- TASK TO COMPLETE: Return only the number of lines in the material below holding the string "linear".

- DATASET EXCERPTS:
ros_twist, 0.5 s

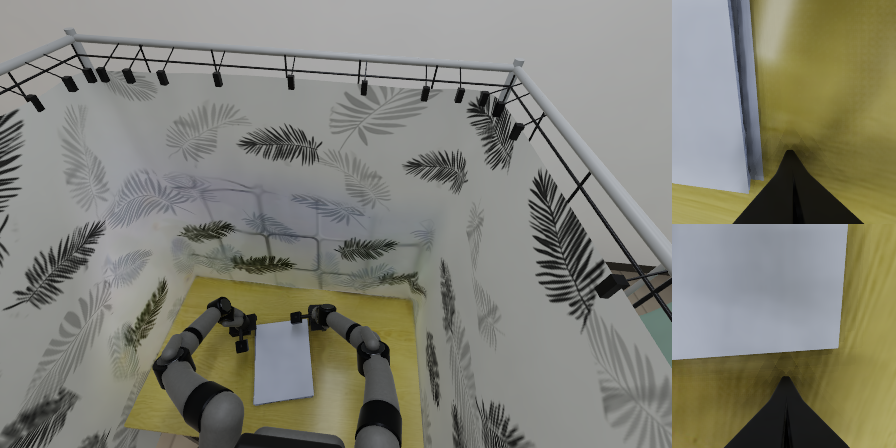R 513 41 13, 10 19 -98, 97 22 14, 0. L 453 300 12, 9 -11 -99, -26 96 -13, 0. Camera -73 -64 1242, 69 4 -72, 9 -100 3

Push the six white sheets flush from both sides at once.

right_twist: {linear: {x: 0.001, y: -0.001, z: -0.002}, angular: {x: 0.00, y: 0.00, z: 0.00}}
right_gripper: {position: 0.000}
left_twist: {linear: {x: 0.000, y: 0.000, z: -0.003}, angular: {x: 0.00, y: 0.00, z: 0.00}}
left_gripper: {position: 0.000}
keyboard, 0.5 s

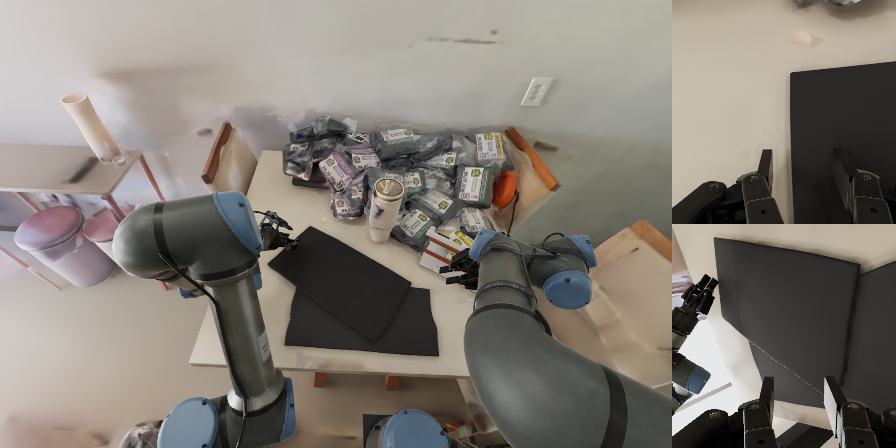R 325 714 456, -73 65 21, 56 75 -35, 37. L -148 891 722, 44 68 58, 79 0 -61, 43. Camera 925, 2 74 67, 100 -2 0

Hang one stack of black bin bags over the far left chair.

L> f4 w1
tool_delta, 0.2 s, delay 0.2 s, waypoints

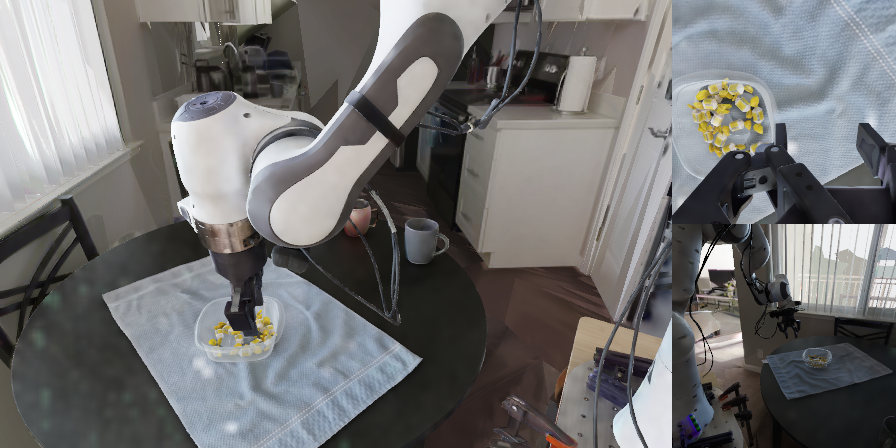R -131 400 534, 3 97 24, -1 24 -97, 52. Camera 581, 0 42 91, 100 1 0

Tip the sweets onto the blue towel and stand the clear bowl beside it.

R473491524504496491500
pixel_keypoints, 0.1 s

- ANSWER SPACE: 2